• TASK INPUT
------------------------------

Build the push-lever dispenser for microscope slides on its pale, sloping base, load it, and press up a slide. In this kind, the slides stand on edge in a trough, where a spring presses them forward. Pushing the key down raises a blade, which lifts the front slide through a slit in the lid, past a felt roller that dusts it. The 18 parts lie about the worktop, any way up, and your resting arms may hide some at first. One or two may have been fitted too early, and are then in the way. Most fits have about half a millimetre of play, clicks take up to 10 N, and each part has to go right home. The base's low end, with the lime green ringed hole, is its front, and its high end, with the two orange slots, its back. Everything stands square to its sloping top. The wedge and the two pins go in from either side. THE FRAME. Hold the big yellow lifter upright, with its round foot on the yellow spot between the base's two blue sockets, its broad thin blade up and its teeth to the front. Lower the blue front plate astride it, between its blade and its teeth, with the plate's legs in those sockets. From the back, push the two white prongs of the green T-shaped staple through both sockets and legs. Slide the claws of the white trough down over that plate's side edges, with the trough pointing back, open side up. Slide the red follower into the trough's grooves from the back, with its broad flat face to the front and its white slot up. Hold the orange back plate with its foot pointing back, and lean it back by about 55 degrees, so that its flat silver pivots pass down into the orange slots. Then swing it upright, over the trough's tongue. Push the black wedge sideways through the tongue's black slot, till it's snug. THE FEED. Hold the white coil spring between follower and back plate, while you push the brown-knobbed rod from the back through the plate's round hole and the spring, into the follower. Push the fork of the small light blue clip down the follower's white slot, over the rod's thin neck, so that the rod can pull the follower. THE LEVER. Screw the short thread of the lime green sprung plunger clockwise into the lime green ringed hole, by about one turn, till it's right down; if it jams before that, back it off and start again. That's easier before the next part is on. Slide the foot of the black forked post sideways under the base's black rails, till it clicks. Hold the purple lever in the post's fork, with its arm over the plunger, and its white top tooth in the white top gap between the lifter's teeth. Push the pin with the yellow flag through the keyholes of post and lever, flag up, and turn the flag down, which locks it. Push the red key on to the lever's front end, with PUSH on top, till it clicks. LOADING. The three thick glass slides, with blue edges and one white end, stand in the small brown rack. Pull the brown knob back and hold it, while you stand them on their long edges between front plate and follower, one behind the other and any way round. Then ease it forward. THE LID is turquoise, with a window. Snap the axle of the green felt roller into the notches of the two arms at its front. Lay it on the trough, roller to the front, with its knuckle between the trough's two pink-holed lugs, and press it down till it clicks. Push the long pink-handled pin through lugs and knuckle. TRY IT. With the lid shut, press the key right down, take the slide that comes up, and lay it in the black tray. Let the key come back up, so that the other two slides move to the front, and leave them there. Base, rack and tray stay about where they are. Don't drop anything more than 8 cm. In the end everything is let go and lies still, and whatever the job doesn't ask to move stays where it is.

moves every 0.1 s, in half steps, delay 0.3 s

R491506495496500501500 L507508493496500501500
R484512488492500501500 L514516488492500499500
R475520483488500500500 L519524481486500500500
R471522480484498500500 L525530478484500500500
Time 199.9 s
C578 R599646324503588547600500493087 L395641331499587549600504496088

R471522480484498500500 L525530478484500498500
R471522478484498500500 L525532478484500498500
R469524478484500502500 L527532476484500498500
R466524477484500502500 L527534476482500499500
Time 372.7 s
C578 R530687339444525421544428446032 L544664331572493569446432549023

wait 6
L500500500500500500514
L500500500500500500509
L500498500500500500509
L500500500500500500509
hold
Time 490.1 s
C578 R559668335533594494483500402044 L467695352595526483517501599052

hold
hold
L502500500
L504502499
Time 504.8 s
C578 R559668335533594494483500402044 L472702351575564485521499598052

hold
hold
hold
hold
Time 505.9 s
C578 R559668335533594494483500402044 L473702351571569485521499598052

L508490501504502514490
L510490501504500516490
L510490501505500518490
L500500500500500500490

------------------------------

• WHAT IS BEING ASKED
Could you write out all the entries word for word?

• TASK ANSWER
Build the push-lever dispenser for microscope slides on its pale, sloping base, load it, and press up a slide. In this kind, the slides stand on edge in a trough, where a spring presses them forward. Pushing the key down raises a blade, which lifts the front slide through a slit in the lid, past a felt roller that dusts it. The 18 parts lie about the worktop, any way up, and your resting arms may hide some at first. One or two may have been fitted too early, and are then in the way. Most fits have about half a millimetre of play, clicks take up to 10 N, and each part has to go right home. The base's low end, with the lime green ringed hole, is its front, and its high end, with the two orange slots, its back. Everything stands square to its sloping top. The wedge and the two pins go in from either side. THE FRAME. Hold the big yellow lifter upright, with its round foot on the yellow spot between the base's two blue sockets, its broad thin blade up and its teeth to the front. Lower the blue front plate astride it, between its blade and its teeth, with the plate's legs in those sockets. From the back, push the two white prongs of the green T-shaped staple through both sockets and legs. Slide the claws of the white trough down over that plate's side edges, with the trough pointing back, open side up. Slide the red follower into the trough's grooves from the back, with its broad flat face to the front and its white slot up. Hold the orange back plate with its foot pointing back, and lean it back by about 55 degrees, so that its flat silver pivots pass down into the orange slots. Then swing it upright, over the trough's tongue. Push the black wedge sideways through the tongue's black slot, till it's snug. THE FEED. Hold the white coil spring between follower and back plate, while you push the brown-knobbed rod from the back through the plate's round hole and the spring, into the follower. Push the fork of the small light blue clip down the follower's white slot, over the rod's thin neck, so that the rod can pull the follower. THE LEVER. Screw the short thread of the lime green sprung plunger clockwise into the lime green ringed hole, by about one turn, till it's right down; if it jams before that, back it off and start again. That's easier before the next part is on. Slide the foot of the black forked post sideways under the base's black rails, till it clicks. Hold the purple lever in the post's fork, with its arm over the plunger, and its white top tooth in the white top gap between the lifter's teeth. Push the pin with the yellow flag through the keyholes of post and lever, flag up, and turn the flag down, which locks it. Push the red key on to the lever's front end, with PUSH on top, till it clicks. LOADING. The three thick glass slides, with blue edges and one white end, stand in the small brown rack. Pull the brown knob back and hold it, while you stand them on their long edges between front plate and follower, one behind the other and any way round. Then ease it forward. THE LID is turquoise, with a window. Snap the axle of the green felt roller into the notches of the two arms at its front. Lay it on the trough, roller to the front, with its knuckle between the trough's two pink-holed lugs, and press it down till it clicks. Push the long pink-handled pin through lugs and knuckle. TRY IT. With the lid shut, press the key right down, take the slide that comes up, and lay it in the black tray. Let the key come back up, so that the other two slides move to the front, and leave them there. Base, rack and tray stay about where they are. Don't drop anything more than 8 cm. In the end everything is let go and lies still, and whatever the job doesn't ask to move stays where it is.

moves every 0.1 s, in half steps, delay 0.3 s

R491506495496500501500 L507508493496500501500
R484512488492500501500 L514516488492500499500
R475520483488500500500 L519524481486500500500
R471522480484498500500 L525530478484500500500
Time 199.9 s
C578 R599646324503588547600500493087 L395641331499587549600504496088

R471522480484498500500 L525530478484500498500
R471522478484498500500 L525532478484500498500
R469524478484500502500 L527532476484500498500
R466524477484500502500 L527534476482500499500
Time 372.7 s
C578 R530687339444525421544428446032 L544664331572493569446432549023

wait 6
L500500500500500500514
L500500500500500500509
L500498500500500500509
L500500500500500500509
hold
Time 490.1 s
C578 R559668335533594494483500402044 L467695352595526483517501599052

hold
hold
L502500500
L504502499
Time 504.8 s
C578 R559668335533594494483500402044 L472702351575564485521499598052

hold
hold
hold
hold
Time 505.9 s
C578 R559668335533594494483500402044 L473702351571569485521499598052

L508490501504502514490
L510490501504500516490
L510490501505500518490
L500500500500500500490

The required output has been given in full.